Democratic candidate Vicki Slater blamed Bryant and Republican leaders for problems with education, health care, poverty, foreign goods being sold in Wal-Mart and even a lack of Mississippi-grown tomatoes in grocery stores.

"Our teachers have to reach into their own purses for school supplies," said Slater, who recounted a classroom she visited that had "32 students and only 15 textbooks."

Slater also fired back at House Speaker Philip Gunn, who in his speech decried the national Democratic Party "removing God from their platform."

"It doesn't matter if God is in your platform," Slater said. "It doesn't matter if God is in a platform or on the state seal. What matters is if God is in your heart. We know where our governor's heart is. It's not in schools, not in health care and not in jobs.

"Why are Mississippians going to the grocery and picking up tomatoes that say 'grown in Mexico?'" Slater said. "…The federal government gave us NAFTA, but our governor has given us the shaft-a."

Democratic candidate Dr. Valerie Adrean Smartt Short, an Air Force veteran and OBGYN, said Mississippi's GOP leadership is restricting access to health care by refusing to expand Medicaid in line with the federal Affordable Care Act.

Short blamed lack of health insurance and care in Mississippi for the death of her brother, whom she said died after receiving substandard care and a "poor man's colonoscopy."

Short said Mississippi is suffering from "stagnation" and "the consequences of containment" and "we are becoming an invisible economy."

"I am the only candidate with the experience and determination to bring hope and change," Short said.

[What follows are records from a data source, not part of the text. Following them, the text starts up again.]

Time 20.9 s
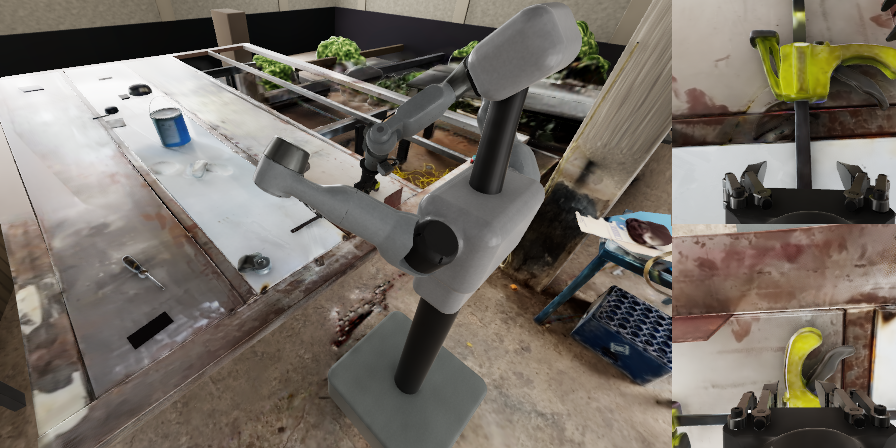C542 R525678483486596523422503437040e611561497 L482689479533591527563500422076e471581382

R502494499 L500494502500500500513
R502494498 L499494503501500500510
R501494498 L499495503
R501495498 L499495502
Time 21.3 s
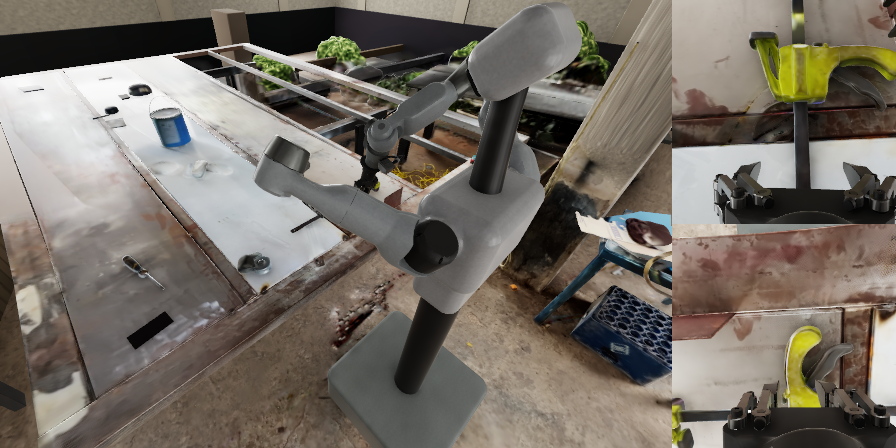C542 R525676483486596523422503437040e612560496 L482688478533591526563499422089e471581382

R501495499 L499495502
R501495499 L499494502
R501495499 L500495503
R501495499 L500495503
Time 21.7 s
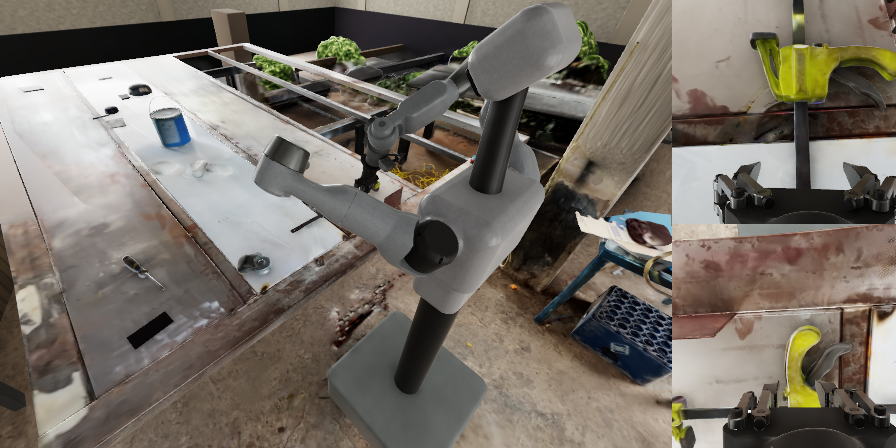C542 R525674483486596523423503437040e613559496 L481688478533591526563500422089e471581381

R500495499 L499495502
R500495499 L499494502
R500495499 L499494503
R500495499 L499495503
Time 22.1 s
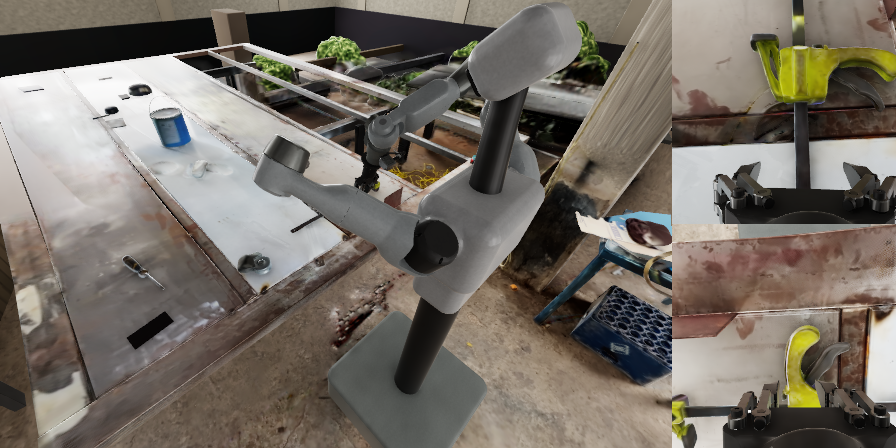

Republican Mitch Young and the Reform Party's Shawn O'Hara – both considered long-shot candidates in the gubernatorial race, spoke to the crowd at the Founder's Square Pavilion on Thursday.

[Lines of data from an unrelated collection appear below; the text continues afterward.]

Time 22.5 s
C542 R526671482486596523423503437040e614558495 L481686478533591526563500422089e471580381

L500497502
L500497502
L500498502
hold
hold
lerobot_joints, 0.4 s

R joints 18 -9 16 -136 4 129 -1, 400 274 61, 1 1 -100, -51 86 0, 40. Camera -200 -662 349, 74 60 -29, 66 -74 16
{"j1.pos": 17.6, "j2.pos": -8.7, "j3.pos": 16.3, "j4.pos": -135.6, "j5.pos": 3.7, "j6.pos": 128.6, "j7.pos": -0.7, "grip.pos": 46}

"If elected I will reduce my salary to two-times the median income in the state of Mississippi," Young said. "Ask your legislator to do the same," he said, although state lawmakers' salary is currently set at only $10,000 a year and the median income is $36,900.

O'Hara, who noted he's run for various statewide offices 14 times before, said if elected he would provide free tuition for nurses and use Camp Shelby in Hattiesburg to train them.

He also vowed: "I will execute all violent murders on death row and you will not have to spend millions to keep them there while you wait for them to be executed."